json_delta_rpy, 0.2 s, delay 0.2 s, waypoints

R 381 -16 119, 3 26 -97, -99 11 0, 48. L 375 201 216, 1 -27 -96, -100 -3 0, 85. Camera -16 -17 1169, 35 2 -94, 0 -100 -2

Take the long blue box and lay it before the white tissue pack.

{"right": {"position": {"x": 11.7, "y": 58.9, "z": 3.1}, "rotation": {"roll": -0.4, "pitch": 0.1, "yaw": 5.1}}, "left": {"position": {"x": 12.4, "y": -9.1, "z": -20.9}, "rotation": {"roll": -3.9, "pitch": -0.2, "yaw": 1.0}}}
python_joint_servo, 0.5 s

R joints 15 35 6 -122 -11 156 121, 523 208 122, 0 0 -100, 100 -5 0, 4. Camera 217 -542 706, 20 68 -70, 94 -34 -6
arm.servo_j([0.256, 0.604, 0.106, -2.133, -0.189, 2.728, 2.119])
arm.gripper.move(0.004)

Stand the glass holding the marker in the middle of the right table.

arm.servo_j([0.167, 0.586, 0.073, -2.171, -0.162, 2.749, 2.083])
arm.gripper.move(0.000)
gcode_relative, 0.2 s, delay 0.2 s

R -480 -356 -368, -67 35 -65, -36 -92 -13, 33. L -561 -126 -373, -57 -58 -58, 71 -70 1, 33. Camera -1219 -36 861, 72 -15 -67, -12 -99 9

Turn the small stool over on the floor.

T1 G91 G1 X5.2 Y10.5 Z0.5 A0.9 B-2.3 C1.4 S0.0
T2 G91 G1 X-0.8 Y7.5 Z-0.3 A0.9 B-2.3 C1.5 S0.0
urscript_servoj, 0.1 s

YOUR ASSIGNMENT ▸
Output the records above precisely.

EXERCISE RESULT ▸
json_delta_rpy, 0.2 s, delay 0.2 s, waypoints

R 381 -16 119, 3 26 -97, -99 11 0, 48. L 375 201 216, 1 -27 -96, -100 -3 0, 85. Camera -16 -17 1169, 35 2 -94, 0 -100 -2

Take the long blue box and lay it before the white tissue pack.

{"right": {"position": {"x": 11.7, "y": 58.9, "z": 3.1}, "rotation": {"roll": -0.4, "pitch": 0.1, "yaw": 5.1}}, "left": {"position": {"x": 12.4, "y": -9.1, "z": -20.9}, "rotation": {"roll": -3.9, "pitch": -0.2, "yaw": 1.0}}}
python_joint_servo, 0.5 s

R joints 15 35 6 -122 -11 156 121, 523 208 122, 0 0 -100, 100 -5 0, 4. Camera 217 -542 706, 20 68 -70, 94 -34 -6
arm.servo_j([0.256, 0.604, 0.106, -2.133, -0.189, 2.728, 2.119])
arm.gripper.move(0.004)

Stand the glass holding the marker in the middle of the right table.

arm.servo_j([0.167, 0.586, 0.073, -2.171, -0.162, 2.749, 2.083])
arm.gripper.move(0.000)
gcode_relative, 0.2 s, delay 0.2 s

R -480 -356 -368, -67 35 -65, -36 -92 -13, 33. L -561 -126 -373, -57 -58 -58, 71 -70 1, 33. Camera -1219 -36 861, 72 -15 -67, -12 -99 9

Turn the small stool over on the floor.

T1 G91 G1 X5.2 Y10.5 Z0.5 A0.9 B-2.3 C1.4 S0.0
T2 G91 G1 X-0.8 Y7.5 Z-0.3 A0.9 B-2.3 C1.5 S0.0
urscript_servoj, 0.1 s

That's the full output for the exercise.